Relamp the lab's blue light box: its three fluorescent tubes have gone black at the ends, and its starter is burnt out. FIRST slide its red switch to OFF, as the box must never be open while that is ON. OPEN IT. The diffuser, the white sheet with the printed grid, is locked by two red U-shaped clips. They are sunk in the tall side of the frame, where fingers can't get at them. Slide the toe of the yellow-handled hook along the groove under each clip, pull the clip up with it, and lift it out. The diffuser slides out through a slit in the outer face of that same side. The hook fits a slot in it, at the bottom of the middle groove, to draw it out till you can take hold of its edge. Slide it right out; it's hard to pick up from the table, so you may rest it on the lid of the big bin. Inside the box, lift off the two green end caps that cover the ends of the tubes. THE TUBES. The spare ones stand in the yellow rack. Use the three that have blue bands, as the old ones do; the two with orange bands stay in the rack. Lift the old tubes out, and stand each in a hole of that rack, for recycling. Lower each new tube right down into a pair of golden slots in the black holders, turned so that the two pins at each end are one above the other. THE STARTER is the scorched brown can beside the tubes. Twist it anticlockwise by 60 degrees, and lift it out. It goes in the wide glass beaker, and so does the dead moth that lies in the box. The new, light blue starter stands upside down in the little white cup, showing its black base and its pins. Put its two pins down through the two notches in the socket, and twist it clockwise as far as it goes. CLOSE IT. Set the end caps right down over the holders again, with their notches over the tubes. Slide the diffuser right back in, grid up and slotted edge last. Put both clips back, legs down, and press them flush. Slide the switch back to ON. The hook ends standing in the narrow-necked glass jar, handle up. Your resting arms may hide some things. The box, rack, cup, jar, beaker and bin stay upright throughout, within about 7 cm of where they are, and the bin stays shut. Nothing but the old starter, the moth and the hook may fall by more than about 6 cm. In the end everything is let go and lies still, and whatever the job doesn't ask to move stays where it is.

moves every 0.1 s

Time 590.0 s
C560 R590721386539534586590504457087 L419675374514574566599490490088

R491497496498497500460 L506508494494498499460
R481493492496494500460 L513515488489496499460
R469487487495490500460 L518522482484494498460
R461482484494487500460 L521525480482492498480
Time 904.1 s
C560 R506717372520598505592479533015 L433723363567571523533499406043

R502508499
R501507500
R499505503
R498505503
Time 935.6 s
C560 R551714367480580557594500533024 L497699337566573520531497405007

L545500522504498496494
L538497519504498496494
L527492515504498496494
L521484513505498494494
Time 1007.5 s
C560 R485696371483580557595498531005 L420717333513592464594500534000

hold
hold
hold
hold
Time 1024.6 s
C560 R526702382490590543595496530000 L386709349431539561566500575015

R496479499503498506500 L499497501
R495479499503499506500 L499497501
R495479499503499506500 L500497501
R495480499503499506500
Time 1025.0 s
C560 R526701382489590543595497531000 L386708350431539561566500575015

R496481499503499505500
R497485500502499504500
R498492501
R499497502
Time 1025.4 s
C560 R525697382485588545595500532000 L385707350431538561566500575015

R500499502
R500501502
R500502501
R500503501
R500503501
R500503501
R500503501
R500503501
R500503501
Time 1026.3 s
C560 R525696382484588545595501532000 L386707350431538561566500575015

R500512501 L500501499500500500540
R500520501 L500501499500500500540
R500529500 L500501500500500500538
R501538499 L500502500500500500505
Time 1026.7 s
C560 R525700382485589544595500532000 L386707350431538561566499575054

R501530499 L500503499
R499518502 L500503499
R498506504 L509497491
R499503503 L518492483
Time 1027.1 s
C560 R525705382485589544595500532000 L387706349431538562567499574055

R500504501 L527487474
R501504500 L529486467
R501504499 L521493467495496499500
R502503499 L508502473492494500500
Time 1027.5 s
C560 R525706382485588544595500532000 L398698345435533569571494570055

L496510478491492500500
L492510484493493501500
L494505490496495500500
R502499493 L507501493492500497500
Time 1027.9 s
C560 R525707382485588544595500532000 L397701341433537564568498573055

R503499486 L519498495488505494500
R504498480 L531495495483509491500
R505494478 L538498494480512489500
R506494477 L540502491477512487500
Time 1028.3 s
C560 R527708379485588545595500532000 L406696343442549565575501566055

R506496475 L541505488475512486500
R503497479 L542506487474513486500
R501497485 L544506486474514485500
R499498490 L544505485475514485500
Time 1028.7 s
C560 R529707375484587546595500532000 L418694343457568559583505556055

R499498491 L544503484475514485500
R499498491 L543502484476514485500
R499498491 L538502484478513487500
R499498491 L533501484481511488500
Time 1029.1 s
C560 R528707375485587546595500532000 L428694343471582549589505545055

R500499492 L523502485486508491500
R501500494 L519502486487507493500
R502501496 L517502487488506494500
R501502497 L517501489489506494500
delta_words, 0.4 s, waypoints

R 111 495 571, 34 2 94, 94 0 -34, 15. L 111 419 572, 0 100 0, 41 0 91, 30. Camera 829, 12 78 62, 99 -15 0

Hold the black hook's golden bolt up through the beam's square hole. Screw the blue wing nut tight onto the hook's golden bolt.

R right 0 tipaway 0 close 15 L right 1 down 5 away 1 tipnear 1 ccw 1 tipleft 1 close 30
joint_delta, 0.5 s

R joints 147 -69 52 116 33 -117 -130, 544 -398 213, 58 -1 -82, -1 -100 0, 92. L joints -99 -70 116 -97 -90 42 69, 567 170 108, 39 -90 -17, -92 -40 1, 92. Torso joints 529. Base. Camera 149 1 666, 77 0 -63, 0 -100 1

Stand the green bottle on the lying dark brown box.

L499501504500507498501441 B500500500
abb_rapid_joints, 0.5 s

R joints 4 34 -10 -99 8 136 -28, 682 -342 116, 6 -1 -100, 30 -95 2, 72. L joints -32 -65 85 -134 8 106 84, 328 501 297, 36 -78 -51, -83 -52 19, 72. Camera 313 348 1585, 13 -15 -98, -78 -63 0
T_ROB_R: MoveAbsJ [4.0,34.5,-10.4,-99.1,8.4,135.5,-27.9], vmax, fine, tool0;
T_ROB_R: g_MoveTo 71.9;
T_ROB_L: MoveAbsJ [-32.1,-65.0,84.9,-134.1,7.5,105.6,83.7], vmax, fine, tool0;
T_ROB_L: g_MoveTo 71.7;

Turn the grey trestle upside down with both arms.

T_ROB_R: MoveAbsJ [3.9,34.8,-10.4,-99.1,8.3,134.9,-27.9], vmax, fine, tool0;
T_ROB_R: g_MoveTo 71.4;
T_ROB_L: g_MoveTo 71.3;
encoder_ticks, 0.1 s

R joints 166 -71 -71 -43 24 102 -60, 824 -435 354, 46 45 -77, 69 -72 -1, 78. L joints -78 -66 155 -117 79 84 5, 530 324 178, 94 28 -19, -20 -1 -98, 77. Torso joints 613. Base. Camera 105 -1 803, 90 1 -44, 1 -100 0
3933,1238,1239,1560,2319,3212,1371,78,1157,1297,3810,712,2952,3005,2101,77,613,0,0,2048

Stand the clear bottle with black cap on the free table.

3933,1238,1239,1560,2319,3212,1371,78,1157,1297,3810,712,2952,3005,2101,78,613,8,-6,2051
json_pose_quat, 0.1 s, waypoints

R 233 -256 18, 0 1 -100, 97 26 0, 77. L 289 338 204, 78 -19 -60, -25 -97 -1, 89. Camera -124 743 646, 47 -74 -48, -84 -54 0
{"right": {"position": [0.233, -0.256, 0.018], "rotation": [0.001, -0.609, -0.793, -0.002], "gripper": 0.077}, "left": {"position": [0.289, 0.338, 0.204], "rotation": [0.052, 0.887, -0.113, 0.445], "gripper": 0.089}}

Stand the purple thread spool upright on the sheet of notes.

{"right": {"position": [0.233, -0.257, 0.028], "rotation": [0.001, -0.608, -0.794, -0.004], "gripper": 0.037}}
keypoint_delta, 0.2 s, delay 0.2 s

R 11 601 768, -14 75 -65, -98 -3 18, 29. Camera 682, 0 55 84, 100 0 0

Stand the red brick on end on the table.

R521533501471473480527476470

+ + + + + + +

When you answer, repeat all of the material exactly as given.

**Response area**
Relamp the lab's blue light box: its three fluorescent tubes have gone black at the ends, and its starter is burnt out. FIRST slide its red switch to OFF, as the box must never be open while that is ON. OPEN IT. The diffuser, the white sheet with the printed grid, is locked by two red U-shaped clips. They are sunk in the tall side of the frame, where fingers can't get at them. Slide the toe of the yellow-handled hook along the groove under each clip, pull the clip up with it, and lift it out. The diffuser slides out through a slit in the outer face of that same side. The hook fits a slot in it, at the bottom of the middle groove, to draw it out till you can take hold of its edge. Slide it right out; it's hard to pick up from the table, so you may rest it on the lid of the big bin. Inside the box, lift off the two green end caps that cover the ends of the tubes. THE TUBES. The spare ones stand in the yellow rack. Use the three that have blue bands, as the old ones do; the two with orange bands stay in the rack. Lift the old tubes out, and stand each in a hole of that rack, for recycling. Lower each new tube right down into a pair of golden slots in the black holders, turned so that the two pins at each end are one above the other. THE STARTER is the scorched brown can beside the tubes. Twist it anticlockwise by 60 degrees, and lift it out. It goes in the wide glass beaker, and so does the dead moth that lies in the box. The new, light blue starter stands upside down in the little white cup, showing its black base and its pins. Put its two pins down through the two notches in the socket, and twist it clockwise as far as it goes. CLOSE IT. Set the end caps right down over the holders again, with their notches over the tubes. Slide the diffuser right back in, grid up and slotted edge last. Put both clips back, legs down, and press them flush. Slide the switch back to ON. The hook ends standing in the narrow-necked glass jar, handle up. Your resting arms may hide some things. The box, rack, cup, jar, beaker and bin stay upright throughout, within about 7 cm of where they are, and the bin stays shut. Nothing but the old starter, the moth and the hook may fall by more than about 6 cm. In the end everything is let go and lies still, and whatever the job doesn't ask to move stays where it is.

moves every 0.1 s

Time 590.0 s
C560 R590721386539534586590504457087 L419675374514574566599490490088

R491497496498497500460 L506508494494498499460
R481493492496494500460 L513515488489496499460
R469487487495490500460 L518522482484494498460
R461482484494487500460 L521525480482492498480
Time 904.1 s
C560 R506717372520598505592479533015 L433723363567571523533499406043

R502508499
R501507500
R499505503
R498505503
Time 935.6 s
C560 R551714367480580557594500533024 L497699337566573520531497405007

L545500522504498496494
L538497519504498496494
L527492515504498496494
L521484513505498494494
Time 1007.5 s
C560 R485696371483580557595498531005 L420717333513592464594500534000

hold
hold
hold
hold
Time 1024.6 s
C560 R526702382490590543595496530000 L386709349431539561566500575015

R496479499503498506500 L499497501
R495479499503499506500 L499497501
R495479499503499506500 L500497501
R495480499503499506500
Time 1025.0 s
C560 R526701382489590543595497531000 L386708350431539561566500575015

R496481499503499505500
R497485500502499504500
R498492501
R499497502
Time 1025.4 s
C560 R525697382485588545595500532000 L385707350431538561566500575015

R500499502
R500501502
R500502501
R500503501
R500503501
R500503501
R500503501
R500503501
R500503501
Time 1026.3 s
C560 R525696382484588545595501532000 L386707350431538561566500575015

R500512501 L500501499500500500540
R500520501 L500501499500500500540
R500529500 L500501500500500500538
R501538499 L500502500500500500505
Time 1026.7 s
C560 R525700382485589544595500532000 L386707350431538561566499575054

R501530499 L500503499
R499518502 L500503499
R498506504 L509497491
R499503503 L518492483
Time 1027.1 s
C560 R525705382485589544595500532000 L387706349431538562567499574055

R500504501 L527487474
R501504500 L529486467
R501504499 L521493467495496499500
R502503499 L508502473492494500500
Time 1027.5 s
C560 R525706382485588544595500532000 L398698345435533569571494570055

L496510478491492500500
L492510484493493501500
L494505490496495500500
R502499493 L507501493492500497500
Time 1027.9 s
C560 R525707382485588544595500532000 L397701341433537564568498573055

R503499486 L519498495488505494500
R504498480 L531495495483509491500
R505494478 L538498494480512489500
R506494477 L540502491477512487500
Time 1028.3 s
C560 R527708379485588545595500532000 L406696343442549565575501566055

R506496475 L541505488475512486500
R503497479 L542506487474513486500
R501497485 L544506486474514485500
R499498490 L544505485475514485500
Time 1028.7 s
C560 R529707375484587546595500532000 L418694343457568559583505556055

R499498491 L544503484475514485500
R499498491 L543502484476514485500
R499498491 L538502484478513487500
R499498491 L533501484481511488500
Time 1029.1 s
C560 R528707375485587546595500532000 L428694343471582549589505545055

R500499492 L523502485486508491500
R501500494 L519502486487507493500
R502501496 L517502487488506494500
R501502497 L517501489489506494500
delta_words, 0.4 s, waypoints

R 111 495 571, 34 2 94, 94 0 -34, 15. L 111 419 572, 0 100 0, 41 0 91, 30. Camera 829, 12 78 62, 99 -15 0

Hold the black hook's golden bolt up through the beam's square hole. Screw the blue wing nut tight onto the hook's golden bolt.

R right 0 tipaway 0 close 15 L right 1 down 5 away 1 tipnear 1 ccw 1 tipleft 1 close 30
joint_delta, 0.5 s

R joints 147 -69 52 116 33 -117 -130, 544 -398 213, 58 -1 -82, -1 -100 0, 92. L joints -99 -70 116 -97 -90 42 69, 567 170 108, 39 -90 -17, -92 -40 1, 92. Torso joints 529. Base. Camera 149 1 666, 77 0 -63, 0 -100 1

Stand the green bottle on the lying dark brown box.

L499501504500507498501441 B500500500
abb_rapid_joints, 0.5 s

R joints 4 34 -10 -99 8 136 -28, 682 -342 116, 6 -1 -100, 30 -95 2, 72. L joints -32 -65 85 -134 8 106 84, 328 501 297, 36 -78 -51, -83 -52 19, 72. Camera 313 348 1585, 13 -15 -98, -78 -63 0
T_ROB_R: MoveAbsJ [4.0,34.5,-10.4,-99.1,8.4,135.5,-27.9], vmax, fine, tool0;
T_ROB_R: g_MoveTo 71.9;
T_ROB_L: MoveAbsJ [-32.1,-65.0,84.9,-134.1,7.5,105.6,83.7], vmax, fine, tool0;
T_ROB_L: g_MoveTo 71.7;

Turn the grey trestle upside down with both arms.

T_ROB_R: MoveAbsJ [3.9,34.8,-10.4,-99.1,8.3,134.9,-27.9], vmax, fine, tool0;
T_ROB_R: g_MoveTo 71.4;
T_ROB_L: g_MoveTo 71.3;
encoder_ticks, 0.1 s

R joints 166 -71 -71 -43 24 102 -60, 824 -435 354, 46 45 -77, 69 -72 -1, 78. L joints -78 -66 155 -117 79 84 5, 530 324 178, 94 28 -19, -20 -1 -98, 77. Torso joints 613. Base. Camera 105 -1 803, 90 1 -44, 1 -100 0
3933,1238,1239,1560,2319,3212,1371,78,1157,1297,3810,712,2952,3005,2101,77,613,0,0,2048

Stand the clear bottle with black cap on the free table.

3933,1238,1239,1560,2319,3212,1371,78,1157,1297,3810,712,2952,3005,2101,78,613,8,-6,2051
json_pose_quat, 0.1 s, waypoints

R 233 -256 18, 0 1 -100, 97 26 0, 77. L 289 338 204, 78 -19 -60, -25 -97 -1, 89. Camera -124 743 646, 47 -74 -48, -84 -54 0
{"right": {"position": [0.233, -0.256, 0.018], "rotation": [0.001, -0.609, -0.793, -0.002], "gripper": 0.077}, "left": {"position": [0.289, 0.338, 0.204], "rotation": [0.052, 0.887, -0.113, 0.445], "gripper": 0.089}}

Stand the purple thread spool upright on the sheet of notes.

{"right": {"position": [0.233, -0.257, 0.028], "rotation": [0.001, -0.608, -0.794, -0.004], "gripper": 0.037}}
keypoint_delta, 0.2 s, delay 0.2 s

R 11 601 768, -14 75 -65, -98 -3 18, 29. Camera 682, 0 55 84, 100 0 0

Stand the red brick on end on the table.

R521533501471473480527476470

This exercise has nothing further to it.